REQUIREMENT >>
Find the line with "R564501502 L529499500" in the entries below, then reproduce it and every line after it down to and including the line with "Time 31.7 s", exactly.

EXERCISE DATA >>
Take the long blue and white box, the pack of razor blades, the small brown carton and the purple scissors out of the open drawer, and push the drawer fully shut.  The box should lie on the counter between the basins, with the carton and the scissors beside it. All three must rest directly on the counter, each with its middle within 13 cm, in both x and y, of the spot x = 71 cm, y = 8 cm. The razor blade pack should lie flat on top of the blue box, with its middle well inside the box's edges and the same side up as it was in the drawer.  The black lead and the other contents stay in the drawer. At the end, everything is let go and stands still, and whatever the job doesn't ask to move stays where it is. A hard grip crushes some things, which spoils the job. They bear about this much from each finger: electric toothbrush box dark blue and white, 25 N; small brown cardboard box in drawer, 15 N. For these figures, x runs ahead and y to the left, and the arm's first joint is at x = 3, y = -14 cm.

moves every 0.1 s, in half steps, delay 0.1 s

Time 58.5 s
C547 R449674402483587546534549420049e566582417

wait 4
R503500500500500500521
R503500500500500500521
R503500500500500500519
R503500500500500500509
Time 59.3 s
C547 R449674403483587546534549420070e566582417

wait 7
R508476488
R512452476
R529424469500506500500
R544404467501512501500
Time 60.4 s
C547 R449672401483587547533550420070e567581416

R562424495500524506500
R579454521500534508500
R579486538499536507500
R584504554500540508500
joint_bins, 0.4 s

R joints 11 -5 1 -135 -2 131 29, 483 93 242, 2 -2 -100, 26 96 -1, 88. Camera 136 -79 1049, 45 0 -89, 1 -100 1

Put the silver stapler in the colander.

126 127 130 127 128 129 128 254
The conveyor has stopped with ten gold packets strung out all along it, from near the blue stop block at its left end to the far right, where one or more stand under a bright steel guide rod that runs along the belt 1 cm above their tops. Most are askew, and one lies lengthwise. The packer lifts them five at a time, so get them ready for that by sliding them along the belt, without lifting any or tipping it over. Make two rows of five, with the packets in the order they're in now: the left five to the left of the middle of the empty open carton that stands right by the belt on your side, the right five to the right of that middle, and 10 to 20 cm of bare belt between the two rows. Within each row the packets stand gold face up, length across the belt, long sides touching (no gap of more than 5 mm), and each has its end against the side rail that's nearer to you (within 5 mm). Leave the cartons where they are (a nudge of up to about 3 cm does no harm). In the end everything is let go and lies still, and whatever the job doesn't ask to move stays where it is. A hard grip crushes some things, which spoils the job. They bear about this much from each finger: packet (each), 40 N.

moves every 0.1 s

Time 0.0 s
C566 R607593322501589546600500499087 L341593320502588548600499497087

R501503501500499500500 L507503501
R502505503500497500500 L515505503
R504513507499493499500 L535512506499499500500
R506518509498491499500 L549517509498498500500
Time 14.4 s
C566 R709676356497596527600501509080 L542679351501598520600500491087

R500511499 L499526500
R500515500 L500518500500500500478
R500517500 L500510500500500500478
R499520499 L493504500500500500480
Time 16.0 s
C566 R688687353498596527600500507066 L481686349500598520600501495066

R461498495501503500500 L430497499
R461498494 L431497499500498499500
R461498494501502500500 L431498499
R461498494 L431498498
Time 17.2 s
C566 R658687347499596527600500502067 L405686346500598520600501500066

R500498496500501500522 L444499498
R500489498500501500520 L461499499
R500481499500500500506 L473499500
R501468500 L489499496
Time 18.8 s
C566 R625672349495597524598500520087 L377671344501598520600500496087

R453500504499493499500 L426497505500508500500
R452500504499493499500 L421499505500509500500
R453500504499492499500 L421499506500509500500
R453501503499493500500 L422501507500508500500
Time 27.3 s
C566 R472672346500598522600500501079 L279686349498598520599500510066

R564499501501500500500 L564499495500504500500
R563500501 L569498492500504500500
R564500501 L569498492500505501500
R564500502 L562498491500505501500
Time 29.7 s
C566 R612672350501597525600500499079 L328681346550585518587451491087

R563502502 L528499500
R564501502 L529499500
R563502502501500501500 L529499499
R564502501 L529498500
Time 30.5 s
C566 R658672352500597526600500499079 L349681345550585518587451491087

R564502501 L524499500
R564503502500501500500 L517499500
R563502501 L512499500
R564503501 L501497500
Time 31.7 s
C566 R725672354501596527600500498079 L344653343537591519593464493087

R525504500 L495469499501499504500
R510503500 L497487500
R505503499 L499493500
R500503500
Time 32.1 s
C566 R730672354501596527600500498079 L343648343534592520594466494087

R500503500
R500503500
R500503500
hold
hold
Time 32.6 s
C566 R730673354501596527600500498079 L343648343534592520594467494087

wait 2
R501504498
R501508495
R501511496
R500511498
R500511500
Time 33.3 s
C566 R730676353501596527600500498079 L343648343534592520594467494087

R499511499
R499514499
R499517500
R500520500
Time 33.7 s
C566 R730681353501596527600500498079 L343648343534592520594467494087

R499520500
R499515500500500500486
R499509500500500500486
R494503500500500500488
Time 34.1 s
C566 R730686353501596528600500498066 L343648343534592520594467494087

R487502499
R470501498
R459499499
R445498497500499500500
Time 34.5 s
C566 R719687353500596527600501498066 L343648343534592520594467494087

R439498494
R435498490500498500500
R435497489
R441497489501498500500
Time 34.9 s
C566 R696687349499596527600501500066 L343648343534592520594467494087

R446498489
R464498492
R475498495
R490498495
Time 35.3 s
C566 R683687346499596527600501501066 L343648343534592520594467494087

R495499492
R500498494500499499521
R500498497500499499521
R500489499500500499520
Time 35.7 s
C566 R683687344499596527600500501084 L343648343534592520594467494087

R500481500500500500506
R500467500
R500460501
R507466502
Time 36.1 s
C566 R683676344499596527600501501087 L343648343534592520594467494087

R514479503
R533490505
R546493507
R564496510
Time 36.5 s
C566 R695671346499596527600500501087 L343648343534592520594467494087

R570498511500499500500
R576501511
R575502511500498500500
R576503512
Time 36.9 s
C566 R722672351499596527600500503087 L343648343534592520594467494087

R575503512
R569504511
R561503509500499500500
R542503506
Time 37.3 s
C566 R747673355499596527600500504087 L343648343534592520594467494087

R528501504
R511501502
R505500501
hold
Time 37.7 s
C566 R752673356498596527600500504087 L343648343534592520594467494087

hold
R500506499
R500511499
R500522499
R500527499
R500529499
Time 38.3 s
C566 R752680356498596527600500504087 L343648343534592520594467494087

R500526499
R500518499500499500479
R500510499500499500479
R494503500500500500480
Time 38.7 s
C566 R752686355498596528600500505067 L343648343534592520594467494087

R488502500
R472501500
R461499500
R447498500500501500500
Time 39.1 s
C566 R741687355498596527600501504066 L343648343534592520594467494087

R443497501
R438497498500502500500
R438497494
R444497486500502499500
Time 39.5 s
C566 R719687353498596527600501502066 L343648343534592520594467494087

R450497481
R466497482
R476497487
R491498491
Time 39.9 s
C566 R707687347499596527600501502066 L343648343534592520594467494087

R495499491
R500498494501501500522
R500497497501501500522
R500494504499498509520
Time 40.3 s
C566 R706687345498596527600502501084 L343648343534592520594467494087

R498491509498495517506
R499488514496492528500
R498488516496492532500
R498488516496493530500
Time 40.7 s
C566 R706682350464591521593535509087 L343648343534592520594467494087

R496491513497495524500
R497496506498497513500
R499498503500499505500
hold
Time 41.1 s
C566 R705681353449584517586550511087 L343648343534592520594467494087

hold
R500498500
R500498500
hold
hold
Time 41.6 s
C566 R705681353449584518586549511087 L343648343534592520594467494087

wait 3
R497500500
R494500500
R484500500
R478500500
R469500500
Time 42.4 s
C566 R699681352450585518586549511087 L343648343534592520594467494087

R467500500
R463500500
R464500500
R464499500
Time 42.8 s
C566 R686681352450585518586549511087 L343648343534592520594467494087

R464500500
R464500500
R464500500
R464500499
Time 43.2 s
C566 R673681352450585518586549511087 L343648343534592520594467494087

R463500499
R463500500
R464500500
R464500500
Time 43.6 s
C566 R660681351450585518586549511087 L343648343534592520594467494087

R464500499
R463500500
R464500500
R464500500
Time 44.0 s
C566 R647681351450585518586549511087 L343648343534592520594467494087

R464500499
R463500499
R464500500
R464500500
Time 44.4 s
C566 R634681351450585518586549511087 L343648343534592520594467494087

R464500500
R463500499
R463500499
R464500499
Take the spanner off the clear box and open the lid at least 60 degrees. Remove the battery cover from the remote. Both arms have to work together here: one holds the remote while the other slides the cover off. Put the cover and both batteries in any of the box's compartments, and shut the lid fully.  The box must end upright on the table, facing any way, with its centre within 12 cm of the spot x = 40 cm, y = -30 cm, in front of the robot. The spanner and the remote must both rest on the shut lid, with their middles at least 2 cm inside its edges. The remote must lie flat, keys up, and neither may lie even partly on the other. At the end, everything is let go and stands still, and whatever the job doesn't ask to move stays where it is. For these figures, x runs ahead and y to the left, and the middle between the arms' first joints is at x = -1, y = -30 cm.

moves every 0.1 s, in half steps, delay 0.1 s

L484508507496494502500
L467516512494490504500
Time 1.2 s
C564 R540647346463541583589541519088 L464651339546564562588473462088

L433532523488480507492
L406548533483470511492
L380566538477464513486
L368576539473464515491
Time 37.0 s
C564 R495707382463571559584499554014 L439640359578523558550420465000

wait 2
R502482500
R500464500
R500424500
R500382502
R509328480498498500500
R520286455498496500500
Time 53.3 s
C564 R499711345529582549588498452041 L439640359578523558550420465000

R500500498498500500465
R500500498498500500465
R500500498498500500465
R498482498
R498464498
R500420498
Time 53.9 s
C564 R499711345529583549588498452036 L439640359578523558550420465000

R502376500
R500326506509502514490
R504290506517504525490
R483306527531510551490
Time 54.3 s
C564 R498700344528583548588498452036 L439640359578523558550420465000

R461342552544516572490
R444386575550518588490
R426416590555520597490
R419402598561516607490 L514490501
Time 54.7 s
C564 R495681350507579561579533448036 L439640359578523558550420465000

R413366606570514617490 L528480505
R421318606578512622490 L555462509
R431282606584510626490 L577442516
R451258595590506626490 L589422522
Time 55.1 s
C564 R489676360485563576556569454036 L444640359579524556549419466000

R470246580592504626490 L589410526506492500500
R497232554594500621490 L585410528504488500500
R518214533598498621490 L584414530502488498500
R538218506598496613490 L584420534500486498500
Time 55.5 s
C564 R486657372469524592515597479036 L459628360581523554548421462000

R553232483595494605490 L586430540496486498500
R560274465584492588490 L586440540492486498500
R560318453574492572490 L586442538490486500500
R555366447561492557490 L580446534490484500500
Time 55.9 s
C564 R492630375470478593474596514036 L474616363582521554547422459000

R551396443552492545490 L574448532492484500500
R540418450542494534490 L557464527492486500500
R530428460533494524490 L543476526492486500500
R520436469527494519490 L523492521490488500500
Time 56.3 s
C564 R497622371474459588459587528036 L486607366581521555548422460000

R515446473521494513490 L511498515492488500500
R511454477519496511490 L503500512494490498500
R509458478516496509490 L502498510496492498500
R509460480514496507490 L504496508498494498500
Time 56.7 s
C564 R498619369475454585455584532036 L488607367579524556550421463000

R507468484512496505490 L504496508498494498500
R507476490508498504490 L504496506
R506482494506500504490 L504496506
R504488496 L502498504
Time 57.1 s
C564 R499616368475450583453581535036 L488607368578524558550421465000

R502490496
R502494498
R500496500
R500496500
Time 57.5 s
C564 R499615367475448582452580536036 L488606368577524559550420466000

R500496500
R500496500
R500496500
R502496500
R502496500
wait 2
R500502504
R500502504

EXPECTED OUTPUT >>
R564501502 L529499500
R563502502501500501500 L529499499
R564502501 L529498500
Time 30.5 s
C566 R658672352500597526600500499079 L349681345550585518587451491087

R564502501 L524499500
R564503502500501500500 L517499500
R563502501 L512499500
R564503501 L501497500
Time 31.7 s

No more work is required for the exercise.